1925–26 Boston Bruins | |
---|---|
1925–26 record | 17–15–4 (38 points) |
Goals for | 92 |
Goals against | 85 |
Team information | |
General Manager | Art Ross |
Coach | Art Ross |
Captain | none |
Arena | Boston Arena |
Team leaders | |
Goals | Carson Cooper (28) |
Assists | Jimmy Herbert, Sprague Cleghorn (5) |
Points | Carson Cooper, Jimmy Herbert (31) |
Penalties in minutes | Jimmy Herbert (50) |
Wins | Doc Stewart (16) |
Goals against average | Charles Stewart (2.21) |
The 1925–26 Boston Bruins season was the team's second in the NHL. The Bruins finished fourth in the league standings, failing to make the playoffs.
Opening the season with a 2–1 loss to the expansion Pittsburgh Pirates, it looked initially as if the Bruins would turn in as poor a season as the year before, as they won only two of their first ten games, and after two consecutive wins, turned in an 0–5–3 record for most of January.
From a 5–0 shutout victory over the Maroons on January 30, however, the Bruins won 13 of their last 17 games, a 2–1 overtime loss to the Pirates on March 12 being the difference to lose out on a playoff berth to Pittsburgh by a single point. The winning percentage improvement of .328 from the previous season was a NHL record at the time, and remains the third best single season improvement ever.
A healthy Carson Cooper contributed to a near doubling of goals scored to lead the league, while the purchase of veteran star defenseman Sprague Cleghorn from the Montreal Maroons solidified the defense – despite a knee injury in the opener against Pittsburgh that sidelined Cleghorn for a month – and saw goals allowed decline by over a third.

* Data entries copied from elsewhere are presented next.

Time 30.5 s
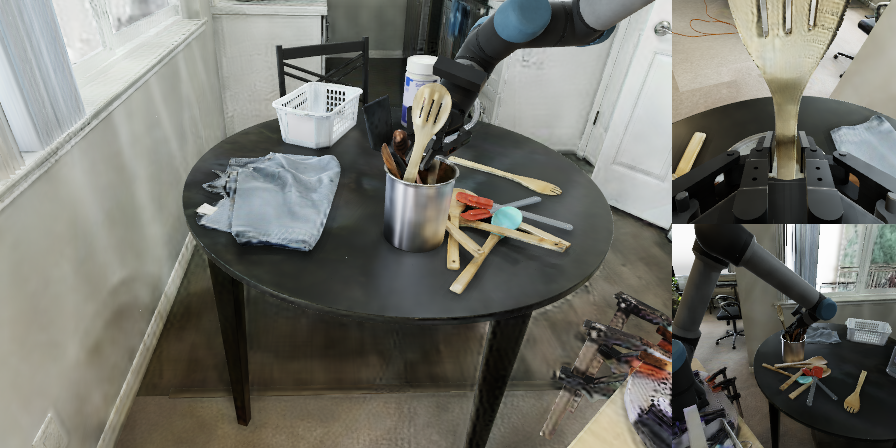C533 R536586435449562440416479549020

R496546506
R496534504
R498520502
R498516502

Cooper and Jimmy "Sailor" Herbert finished second and third respectively in the league scoring race, behind Nels Stewart of the Maroons.

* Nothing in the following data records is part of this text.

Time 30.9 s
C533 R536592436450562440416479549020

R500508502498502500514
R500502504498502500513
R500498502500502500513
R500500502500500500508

Among other debuts was that of goaltender Moe Roberts, at age 19 the second youngest player in the league and its first Jewish player. Roberts would wind up with one of the longest professional careers on record, playing his final game for the Chicago Black Hawks in 1951, the oldest player ever to play in the NHL, prior to Gordie Howe. He was the youngest player ever to play goal for twenty years, until surpassed by future Bruin Harry Lumley.